Mai of Tula Chiefdom
- Reign: 21 December 2009 – present
- Predecessor: Buba Kokiya Atare
- Born: 16 August 1987 (age 38) Bauchi, Bauchi State, Nigeria
- Spouse: Maryam Ahmad Atare
- Issue: Princess Jamila Atare, Prince Abubakar (Ameer)
- Royal House: Wumne
- Father: Buba Kokiya Atare
- Mother: Mrs Lami Buba MFR
- Religion: Islam

= Abubakar Buba Atare =

Dr Abubakar Buba Atare II (born Kokiya Abubakar Buba Atare 16 August 1987) is the second Mai or King of Tula Chiefdom. He was crowned on 21 December 2009 after the death of his father Buba K. Atare on 13 December 2009. Mai Abubakar was at the time of his appointment an engineering undergraduate student of Middlesex University, Dubai, United Arab Emirates.

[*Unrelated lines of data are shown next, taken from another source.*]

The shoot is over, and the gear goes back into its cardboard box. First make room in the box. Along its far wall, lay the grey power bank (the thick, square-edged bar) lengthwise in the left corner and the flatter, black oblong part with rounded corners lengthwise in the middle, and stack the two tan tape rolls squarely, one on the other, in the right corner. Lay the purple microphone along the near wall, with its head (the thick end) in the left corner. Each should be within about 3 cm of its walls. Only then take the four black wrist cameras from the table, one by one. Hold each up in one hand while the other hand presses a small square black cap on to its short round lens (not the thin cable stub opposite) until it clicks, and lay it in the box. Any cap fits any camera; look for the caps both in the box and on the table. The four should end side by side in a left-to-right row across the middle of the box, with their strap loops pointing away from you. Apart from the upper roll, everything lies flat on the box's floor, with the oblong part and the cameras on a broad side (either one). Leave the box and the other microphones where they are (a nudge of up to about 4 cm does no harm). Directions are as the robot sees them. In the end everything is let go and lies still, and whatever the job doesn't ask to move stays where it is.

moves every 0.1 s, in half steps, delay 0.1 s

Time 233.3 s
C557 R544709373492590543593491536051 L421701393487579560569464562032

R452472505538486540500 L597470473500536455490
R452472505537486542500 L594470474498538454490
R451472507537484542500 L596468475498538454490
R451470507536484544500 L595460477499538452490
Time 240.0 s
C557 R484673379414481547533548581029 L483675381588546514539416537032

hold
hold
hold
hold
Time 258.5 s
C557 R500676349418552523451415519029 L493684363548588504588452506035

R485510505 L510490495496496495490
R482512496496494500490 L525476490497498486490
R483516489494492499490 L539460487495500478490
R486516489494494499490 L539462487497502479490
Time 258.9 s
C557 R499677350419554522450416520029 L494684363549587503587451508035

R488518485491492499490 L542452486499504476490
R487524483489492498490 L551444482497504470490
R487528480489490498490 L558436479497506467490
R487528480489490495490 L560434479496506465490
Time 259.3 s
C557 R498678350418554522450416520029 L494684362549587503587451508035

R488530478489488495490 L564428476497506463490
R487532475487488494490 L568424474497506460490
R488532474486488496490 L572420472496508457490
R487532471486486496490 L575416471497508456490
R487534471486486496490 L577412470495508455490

He also holds the position of secretary of the Gombe State Council of Emirs & Chiefs.

In 2017, the Mai donated a parcel of land for the construction of a golf course in Tula. He made the announcement during the opening ceremony of the maiden edition of Gombe Talba Open (GT Open) golf tournament at the Gongila Valley Golf Court, Ashaka Cement Factory in Gombe State.

In November 2017, the Mai attended the funeral rites of Daktibe Jalingo and his son who were murdered by gunmen. In his speech, he condemned the attack and tasked the authorities to apprehend the culprits in order to face full wrath of the law.

In 2018, during the annual Tula cultural day, he called on the people of Tula and the entire Southern Gombe Tangale Waja to be more united, an occasion that was graced by the Executive Governor of Gombe State, Ibrahim Hassan Dankwambo, and the Emir of Misau, HRH Ahmed Sulaiman.

== Educational background==
His Royal Highness attended Abubakar Tafawa Balewa University staff school Bauchi for his primary education, then proceeded to federal Government college Kwali in Abuja and subsequently federal government college Billiri in Gombe State for his secondary education.

He was admitted into University of Abuja to study Geography which he later left to enrolled in Middlesex University London (Dubai Campus) where he graduated with BSc Honors in software engineering with IT & BIS.

==Work==
- Network Station Manager at CISCO Systems, Dubai Internet City, UAE before his appointment as the "Mai" or King of Tula Chiefdom.